Responding to the latest publication of the NHS performance statistics and the Estates Returns Information for 2021/22, Tim Gardner, senior policy fellow at the Health Foundation, has issued a warning that the NHS is under severe strain.
"These figures mark a grim milestone for the NHS, with over seven million people now waiting for treatment," he commented. "The data should be a warning to Government that NHS and social care services are already under severe strain, even before winter starts to bite."

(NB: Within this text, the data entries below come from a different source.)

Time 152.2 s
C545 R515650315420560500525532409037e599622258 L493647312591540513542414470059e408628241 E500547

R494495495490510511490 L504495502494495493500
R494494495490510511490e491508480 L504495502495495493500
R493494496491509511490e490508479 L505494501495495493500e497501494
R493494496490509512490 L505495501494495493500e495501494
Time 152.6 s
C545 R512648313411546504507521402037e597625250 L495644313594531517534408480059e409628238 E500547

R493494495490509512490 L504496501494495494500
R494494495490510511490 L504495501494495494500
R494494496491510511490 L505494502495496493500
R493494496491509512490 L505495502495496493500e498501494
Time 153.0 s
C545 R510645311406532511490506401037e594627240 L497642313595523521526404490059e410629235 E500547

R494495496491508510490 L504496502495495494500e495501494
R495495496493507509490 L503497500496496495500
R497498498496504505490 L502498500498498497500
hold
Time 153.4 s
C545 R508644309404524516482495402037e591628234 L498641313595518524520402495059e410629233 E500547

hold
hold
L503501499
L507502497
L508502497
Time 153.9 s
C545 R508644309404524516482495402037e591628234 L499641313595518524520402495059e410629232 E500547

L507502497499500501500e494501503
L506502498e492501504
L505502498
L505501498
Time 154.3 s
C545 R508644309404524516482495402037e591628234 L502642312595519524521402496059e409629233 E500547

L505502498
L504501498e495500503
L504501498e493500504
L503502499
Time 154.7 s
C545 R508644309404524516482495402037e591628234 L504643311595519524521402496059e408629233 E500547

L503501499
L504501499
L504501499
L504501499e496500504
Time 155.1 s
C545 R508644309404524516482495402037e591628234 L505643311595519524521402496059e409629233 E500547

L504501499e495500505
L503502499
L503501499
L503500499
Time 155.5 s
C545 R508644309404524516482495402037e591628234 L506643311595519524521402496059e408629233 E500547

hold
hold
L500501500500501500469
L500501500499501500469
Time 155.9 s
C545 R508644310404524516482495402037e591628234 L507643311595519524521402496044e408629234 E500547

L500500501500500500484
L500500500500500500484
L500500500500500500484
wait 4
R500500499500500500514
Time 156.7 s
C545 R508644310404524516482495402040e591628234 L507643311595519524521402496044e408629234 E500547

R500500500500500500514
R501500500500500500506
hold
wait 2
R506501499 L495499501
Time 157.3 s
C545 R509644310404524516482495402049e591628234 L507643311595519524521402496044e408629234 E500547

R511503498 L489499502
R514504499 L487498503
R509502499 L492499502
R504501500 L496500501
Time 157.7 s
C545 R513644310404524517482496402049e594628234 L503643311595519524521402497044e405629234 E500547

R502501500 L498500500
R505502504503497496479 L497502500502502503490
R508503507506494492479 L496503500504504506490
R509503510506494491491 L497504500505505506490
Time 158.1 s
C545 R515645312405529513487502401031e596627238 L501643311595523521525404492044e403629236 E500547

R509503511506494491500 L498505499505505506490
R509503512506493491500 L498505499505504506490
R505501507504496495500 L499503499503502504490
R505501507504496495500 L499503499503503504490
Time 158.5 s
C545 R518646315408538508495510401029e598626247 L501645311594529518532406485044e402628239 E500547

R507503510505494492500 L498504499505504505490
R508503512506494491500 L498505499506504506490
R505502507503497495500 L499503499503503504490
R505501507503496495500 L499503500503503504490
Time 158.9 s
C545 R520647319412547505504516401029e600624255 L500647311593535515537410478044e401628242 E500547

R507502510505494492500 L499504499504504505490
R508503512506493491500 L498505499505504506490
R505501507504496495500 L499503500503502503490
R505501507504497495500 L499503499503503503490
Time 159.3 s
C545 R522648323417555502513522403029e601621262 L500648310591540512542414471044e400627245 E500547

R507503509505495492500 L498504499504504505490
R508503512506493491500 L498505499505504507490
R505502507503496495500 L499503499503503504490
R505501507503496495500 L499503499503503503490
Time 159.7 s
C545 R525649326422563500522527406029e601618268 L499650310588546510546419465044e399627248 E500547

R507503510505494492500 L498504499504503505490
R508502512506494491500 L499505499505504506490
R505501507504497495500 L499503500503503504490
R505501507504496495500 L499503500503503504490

He pointed out that, in September 2022, over 1 in 10 people with a serious condition such as a stroke or chest pain waited over 100 minutes for an ambulance while nearly 33,000 people spent more than 12 hours on trolleys in emergency departments waiting for a hospital bed. By the end of August 2022, over 387,000 had waited over a year for routine hospital treatment.
"A decade of underfunding and failure to tackle huge workforce shortages set the scene for the NHS’s challenges long before COVID," he continued. "The approach to capital spending for building repairs and new equipment has been too short term, with the backlog of repairs now £10.2 billion – up 11% on last year. Pressures are being felt right across the health and social care system. Vacancies in social care were up by a record 52% last year. This is unsurprising given poor pay and conditions in the sector, with new Health Foundation analysis finding that 1 in 5 residential care workers in the UK were living in poverty before the cost-of-living crisis."
He concluded that, if the government wants to improve growth, it "must treat health and wealth as inseparable."